Auction
Cup of Excellence
Our story begins in 2012, during the height of the coffee rust crisis in El Salvador. Our family farm which has been with us for 5 generations was in danger, as rust ravaged our plants, we saw how friends and colleagues were forced to abandon or sell their farms. We naturally considered this for a moment, however after careful consideration we realized this was not an option; doing this would mean abandoning workers that have been with our family for generations, the land could be urbanized causing an environmental disaster in Juayua, and we would lose part of our family identity. The only way out of this was deep diving into coffee, change our traditional growing practices, choosing the right varietals, and working with the best agronomists in the country.
With the help of our friends at Lean Coffee Management, we managed to turn things around. We renovated the farm with plants that were suited not only to rust, but the changing environment due to global warming, we incorporated technology like satellite spectral geo-mapping, mechanized farm maintenance, and introduced policies that would protect the land for years of sustainable coffee production.

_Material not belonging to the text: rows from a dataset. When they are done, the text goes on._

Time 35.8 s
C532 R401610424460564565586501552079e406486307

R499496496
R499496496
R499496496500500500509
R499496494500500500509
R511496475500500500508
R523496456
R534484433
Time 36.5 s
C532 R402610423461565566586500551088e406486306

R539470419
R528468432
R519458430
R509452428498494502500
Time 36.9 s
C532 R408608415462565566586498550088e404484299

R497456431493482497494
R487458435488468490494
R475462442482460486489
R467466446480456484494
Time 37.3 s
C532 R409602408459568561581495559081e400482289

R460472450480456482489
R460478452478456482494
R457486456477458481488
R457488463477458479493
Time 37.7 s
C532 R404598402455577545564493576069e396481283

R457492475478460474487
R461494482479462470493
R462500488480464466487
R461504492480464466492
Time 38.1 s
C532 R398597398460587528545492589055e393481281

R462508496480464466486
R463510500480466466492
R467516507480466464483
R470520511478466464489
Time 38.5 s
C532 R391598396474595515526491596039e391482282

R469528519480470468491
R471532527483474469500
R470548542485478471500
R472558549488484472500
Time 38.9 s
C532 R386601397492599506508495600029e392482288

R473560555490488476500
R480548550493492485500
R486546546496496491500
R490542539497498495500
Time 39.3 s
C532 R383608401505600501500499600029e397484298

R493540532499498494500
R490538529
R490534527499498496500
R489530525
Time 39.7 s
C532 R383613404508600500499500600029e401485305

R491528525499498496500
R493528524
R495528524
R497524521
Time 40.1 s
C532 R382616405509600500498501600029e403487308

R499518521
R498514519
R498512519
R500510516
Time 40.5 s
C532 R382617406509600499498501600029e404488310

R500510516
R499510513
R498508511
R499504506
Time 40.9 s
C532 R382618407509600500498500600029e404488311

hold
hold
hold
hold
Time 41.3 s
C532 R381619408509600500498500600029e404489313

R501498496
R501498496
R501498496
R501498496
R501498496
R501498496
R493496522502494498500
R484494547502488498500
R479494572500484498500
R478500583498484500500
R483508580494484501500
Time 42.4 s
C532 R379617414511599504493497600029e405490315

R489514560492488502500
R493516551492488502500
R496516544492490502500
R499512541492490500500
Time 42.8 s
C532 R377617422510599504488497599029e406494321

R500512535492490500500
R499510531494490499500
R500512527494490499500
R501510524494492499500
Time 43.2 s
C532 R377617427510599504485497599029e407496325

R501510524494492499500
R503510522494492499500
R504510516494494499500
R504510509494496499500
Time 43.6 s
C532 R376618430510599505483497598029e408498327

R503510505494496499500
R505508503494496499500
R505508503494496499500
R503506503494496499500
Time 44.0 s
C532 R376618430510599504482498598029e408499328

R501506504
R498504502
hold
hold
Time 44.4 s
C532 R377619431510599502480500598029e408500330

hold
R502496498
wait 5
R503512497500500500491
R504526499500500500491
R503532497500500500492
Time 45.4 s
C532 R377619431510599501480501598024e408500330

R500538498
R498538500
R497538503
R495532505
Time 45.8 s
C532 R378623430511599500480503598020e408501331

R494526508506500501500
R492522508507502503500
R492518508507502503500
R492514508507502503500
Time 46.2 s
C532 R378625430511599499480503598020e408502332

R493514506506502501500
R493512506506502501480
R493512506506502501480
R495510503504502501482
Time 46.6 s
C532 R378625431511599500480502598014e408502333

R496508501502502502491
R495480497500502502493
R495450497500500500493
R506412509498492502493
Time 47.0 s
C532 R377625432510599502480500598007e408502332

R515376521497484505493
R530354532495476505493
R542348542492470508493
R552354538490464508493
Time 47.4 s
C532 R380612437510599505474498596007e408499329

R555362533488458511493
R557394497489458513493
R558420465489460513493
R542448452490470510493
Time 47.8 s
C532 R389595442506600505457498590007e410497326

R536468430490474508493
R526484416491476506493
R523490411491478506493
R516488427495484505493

Our farm was safe, worker's jobs were assured, and we gained an immense knowledge on how to do things right, optimizing resources and yielding a consistently high-quality coffee. We eventually got bitten by the coffee bug and knew there was more to do in this space, there was a world of exotic varietals with subtle yet intricate flavors that spellbound our tastebuds, and we wanted to get into that. Our family farm was not suited for those varietals for environmental and altitude reasons, and this is where La Pacaya® comes in.
La Pacaya® Story
In 2014 while researching and tasting exotic varietals we ended up in Panama, in search of the mythical Geisha variety. We started a friendship with the father of Panamanian geisha Francisco Serrracín who gracefully sold us seeds to grow back in El Salvador; there was a problem however, we lacked the proper land to grow our geisha seeds. After thorough soil, environmental, logistical and viability analysis we ended up settling on an undisclosed plot of land 1,700-2,000 meters above sea level in the vicinity of our family farm, it was ideal for our dream of an exotic coffee varietal garden. The land used to be a pacaya farm, which birthed the name of the farm.
We doubled down on the same techniques and technologies we learned and applied on our family farm, recording everything with an obsessive attention to detail. In the years to come we selected the most suitable and best tasting plants and symbiotically adapted them to the lush, foggy and harsh but ideal environment of the farm. The result was an identifiably traditional Panamanian geisha with a unique Salvadoran profile that perfectly accentuates the rich nutrients of the mountain.
Geisha is our main varietal now, but we're experimenting with other exotic varietals from around the world that could eventually compete in COE. We pride ourselves in bringing something new and delicious to the specialty coffee world and we hope our Geisha will captivate your palate with its unique twist to the Geisha varietal.
Geisha picking & Processing
Our process for selecting the best beans starts by identifying the internal sucrose levels, beans that score 25º on the Brix Scale are handpicked for their ripeness. The beans are further filtered through sieves for size uniformity, floated in water to revalidate sucrose levels and dried before being anaerobically fermented for 48 hours in barrels manufactured and designed by us.
The beans are later dried inside a greenhouse for a controlled and stable temperature of 30ºc ±5ºc. The temperature is checked every 30min with an infrared thermometer and shaded if the mass temperature exceeds our parameters. The beans are dried until they reach 10.5% humidity and packed in Grainpro bags for storage.